Re: Internal network setting for Security monitor

eckertb · ‎04-14-2004

I've setup my internal networks for each of my sensors but when viewing reports the events are still showing up as OUT (external) when they should be IN (internal). Anything else I need to do besides annotate the IPs in MC IDS? I've rebooted all the devices including the VMS server. My filters don't work at all if the internal networks aren't recognized.. I've tried using an IP range as well as a network w/mask. Thanks for the help.

sirpa_k · ‎04-20-2004

Any update on this ?

marcabal · ‎04-20-2004

First thing to verify is that the configuration you've entered through IDS MC is making it onto the sensor.

Login to the sensor CLI.

Execute:

configure terminal

service alarm-channel-configuration virtualAlarm

tune-alarm-channel

systemVariables

show settings

You should see the list of addresses in your show settings output.
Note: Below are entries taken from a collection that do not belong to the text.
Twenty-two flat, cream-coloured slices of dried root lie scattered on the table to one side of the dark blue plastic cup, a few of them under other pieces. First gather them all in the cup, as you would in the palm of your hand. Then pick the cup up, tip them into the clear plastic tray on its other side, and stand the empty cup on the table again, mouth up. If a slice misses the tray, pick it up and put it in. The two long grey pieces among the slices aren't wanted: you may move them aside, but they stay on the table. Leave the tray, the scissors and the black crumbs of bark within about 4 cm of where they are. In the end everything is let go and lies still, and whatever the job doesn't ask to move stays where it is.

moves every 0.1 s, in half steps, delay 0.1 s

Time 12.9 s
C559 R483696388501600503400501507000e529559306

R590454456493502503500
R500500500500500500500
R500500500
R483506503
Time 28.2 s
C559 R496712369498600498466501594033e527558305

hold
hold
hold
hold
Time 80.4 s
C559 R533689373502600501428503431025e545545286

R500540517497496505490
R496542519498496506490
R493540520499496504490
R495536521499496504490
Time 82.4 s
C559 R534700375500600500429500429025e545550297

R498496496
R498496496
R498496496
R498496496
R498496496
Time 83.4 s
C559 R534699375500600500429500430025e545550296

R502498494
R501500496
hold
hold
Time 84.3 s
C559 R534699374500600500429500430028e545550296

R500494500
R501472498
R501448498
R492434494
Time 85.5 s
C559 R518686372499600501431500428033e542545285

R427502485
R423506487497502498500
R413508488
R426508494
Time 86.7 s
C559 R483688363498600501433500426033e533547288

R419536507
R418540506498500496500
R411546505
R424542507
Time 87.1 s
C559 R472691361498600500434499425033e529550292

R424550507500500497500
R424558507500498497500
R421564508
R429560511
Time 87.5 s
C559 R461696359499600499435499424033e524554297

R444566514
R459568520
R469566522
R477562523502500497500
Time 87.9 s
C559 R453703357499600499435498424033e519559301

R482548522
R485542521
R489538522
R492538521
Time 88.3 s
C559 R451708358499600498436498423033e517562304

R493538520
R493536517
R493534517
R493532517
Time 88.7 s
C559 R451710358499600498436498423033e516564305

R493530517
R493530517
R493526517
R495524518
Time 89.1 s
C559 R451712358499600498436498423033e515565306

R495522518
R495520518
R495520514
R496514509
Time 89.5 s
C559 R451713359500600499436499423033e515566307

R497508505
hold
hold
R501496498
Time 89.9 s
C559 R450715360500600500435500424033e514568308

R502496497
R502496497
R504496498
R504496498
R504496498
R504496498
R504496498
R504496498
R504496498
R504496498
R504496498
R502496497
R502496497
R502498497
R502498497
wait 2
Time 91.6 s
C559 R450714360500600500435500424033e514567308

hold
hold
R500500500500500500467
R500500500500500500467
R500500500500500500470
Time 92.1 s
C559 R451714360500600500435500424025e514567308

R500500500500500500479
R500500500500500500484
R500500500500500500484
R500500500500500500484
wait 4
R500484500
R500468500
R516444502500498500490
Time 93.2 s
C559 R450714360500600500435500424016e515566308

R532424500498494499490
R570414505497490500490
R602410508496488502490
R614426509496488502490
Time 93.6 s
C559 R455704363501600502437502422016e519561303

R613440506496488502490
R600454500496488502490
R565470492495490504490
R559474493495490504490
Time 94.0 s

If they don't show up, then check your IDS MC. Verify that the IDS MC pushed the configuration without any errors.

If the addresses do show up then exit back to the main CLI mode.

Then execute "show events alert".

Look at the events reported by the CLI to verify if the addresses are being properly marked in the CLI.

If they are being properly marked in the CLI then your configuration is correct. Reverify what is being seen in Security Monitor.

If they are being marked as OUT in the CLI then are you willing to paste examples in a response?

We would need the output from "show settings" and a copy of the alert from the "show events alert" output.

I can take a look to see if there may be a configuration error that is not being detected, or if we have a sensor bug.